Saturday, July 30, 2005

The Lonely Economist in Africa

As to what to do about Africa, as I said earlier, it does not suffice to throw grains or money at them. (Please see my cartoon here.)

I have run into an African economist who has had the courage to state this very sentiment from within the "horse's mouth," so to speak, and it must not be a very comfortable place for him. A write-up of his opinion is here.


James Shikwati

The most important piece of data he cites is the 33% import tariff on sub-Saharan grain. Can you believe that some Africans must pay a 33% tax on grain imported from fellow African countries, when the tax on European grain is only 12%? Are we dreaming here?

WHAT IS WRONG WITH THIS PICTURE??

The same people who are wailing about the world's insensitivity are taxing their own starving population to death!
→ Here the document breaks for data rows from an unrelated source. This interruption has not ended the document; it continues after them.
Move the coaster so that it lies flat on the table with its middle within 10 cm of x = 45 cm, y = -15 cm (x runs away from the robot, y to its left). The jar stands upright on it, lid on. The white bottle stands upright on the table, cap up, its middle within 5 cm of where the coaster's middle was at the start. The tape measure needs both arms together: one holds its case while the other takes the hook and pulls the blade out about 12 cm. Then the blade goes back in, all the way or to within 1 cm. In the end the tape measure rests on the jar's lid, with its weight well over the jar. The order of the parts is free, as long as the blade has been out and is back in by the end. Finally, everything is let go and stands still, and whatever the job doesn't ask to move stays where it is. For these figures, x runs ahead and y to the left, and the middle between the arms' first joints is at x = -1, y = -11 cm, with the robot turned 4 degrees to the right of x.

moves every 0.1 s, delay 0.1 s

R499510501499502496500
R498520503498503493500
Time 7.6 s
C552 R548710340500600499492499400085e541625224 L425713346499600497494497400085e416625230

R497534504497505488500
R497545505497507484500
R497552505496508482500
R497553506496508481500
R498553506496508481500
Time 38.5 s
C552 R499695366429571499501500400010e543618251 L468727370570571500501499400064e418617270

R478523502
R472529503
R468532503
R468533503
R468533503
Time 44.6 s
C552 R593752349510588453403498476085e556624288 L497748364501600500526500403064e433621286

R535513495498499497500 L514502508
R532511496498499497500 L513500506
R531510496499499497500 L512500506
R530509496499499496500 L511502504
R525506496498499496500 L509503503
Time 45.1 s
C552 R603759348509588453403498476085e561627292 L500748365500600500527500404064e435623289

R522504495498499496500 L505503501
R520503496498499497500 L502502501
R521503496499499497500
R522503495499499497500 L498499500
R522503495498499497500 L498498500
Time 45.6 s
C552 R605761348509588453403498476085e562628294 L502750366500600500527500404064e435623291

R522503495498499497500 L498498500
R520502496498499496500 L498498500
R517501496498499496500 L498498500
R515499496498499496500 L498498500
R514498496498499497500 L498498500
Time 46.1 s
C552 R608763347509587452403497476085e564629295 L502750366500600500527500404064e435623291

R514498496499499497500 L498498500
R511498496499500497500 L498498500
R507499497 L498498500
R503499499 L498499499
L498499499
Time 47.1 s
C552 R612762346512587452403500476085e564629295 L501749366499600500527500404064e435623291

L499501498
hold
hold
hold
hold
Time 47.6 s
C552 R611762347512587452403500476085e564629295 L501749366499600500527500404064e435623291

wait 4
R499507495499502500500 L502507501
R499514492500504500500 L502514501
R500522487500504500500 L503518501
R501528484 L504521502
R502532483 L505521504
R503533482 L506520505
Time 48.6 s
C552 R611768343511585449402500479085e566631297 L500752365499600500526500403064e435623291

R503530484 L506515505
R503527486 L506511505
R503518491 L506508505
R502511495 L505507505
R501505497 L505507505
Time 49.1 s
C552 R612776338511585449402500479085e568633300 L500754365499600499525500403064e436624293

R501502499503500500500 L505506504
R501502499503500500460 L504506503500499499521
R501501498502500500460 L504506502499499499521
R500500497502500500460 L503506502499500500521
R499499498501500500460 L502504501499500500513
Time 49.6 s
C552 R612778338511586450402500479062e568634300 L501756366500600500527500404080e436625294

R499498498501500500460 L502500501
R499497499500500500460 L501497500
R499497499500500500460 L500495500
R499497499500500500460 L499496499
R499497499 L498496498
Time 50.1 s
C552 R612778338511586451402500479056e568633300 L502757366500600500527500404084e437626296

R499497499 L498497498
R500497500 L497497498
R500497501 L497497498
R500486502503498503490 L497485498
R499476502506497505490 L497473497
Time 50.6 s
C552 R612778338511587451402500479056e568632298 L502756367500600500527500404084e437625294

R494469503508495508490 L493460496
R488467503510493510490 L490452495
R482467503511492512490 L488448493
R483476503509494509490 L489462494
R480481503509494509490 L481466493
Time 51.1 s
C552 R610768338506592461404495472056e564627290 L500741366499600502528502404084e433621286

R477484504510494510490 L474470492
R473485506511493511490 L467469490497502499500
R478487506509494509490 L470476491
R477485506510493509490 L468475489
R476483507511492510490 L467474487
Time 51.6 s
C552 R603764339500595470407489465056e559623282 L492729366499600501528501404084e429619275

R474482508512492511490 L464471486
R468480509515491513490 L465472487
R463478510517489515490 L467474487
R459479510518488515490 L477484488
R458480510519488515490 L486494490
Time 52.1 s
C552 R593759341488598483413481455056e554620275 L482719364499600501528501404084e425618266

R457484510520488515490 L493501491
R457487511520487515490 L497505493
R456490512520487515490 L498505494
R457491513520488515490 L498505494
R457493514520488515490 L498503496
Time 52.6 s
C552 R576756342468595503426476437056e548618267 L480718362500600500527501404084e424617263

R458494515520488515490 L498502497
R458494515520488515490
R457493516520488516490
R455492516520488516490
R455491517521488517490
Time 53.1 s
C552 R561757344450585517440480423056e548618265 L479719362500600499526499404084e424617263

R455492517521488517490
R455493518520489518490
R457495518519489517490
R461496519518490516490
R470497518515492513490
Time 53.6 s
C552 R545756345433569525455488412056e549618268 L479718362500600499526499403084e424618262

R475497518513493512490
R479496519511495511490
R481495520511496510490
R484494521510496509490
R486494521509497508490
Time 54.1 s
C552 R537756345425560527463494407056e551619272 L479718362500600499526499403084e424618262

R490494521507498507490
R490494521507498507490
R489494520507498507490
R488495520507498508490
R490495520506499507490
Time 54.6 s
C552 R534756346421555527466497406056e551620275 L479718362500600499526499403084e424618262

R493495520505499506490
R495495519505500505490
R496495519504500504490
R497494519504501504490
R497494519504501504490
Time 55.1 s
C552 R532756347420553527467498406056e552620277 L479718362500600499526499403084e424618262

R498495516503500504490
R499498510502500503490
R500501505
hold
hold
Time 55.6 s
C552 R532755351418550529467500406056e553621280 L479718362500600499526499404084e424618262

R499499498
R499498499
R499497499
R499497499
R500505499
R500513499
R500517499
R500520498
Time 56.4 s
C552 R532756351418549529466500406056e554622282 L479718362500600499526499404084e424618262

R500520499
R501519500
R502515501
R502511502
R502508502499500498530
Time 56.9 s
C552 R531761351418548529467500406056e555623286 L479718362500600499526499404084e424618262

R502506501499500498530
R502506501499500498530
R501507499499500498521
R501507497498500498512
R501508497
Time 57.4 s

See more about this brave gentleman at his website here and here.

Tuesday, July 26, 2005

Economics as a Soft Science

When is a horse not a horse?


photo by Kingfisher

I've run into a fantastic article pointing out the problem with government-funded research in any scientific field, and most particularly in the social sciences like economics. These "soft sciences" are the ones unlike physics, chemistry, biology, astronomy, etc. that have more than just precise, observable and manipulable data to work with. Often they deal with some aspect of human behavior, making it impossible to set up an experiment to manipulate a reproducible result. Examples of such "soft science" would be sociology, psychology, linguistics, anthopology, political science, history, and jurisprudence, and any of the modern combinations of the above.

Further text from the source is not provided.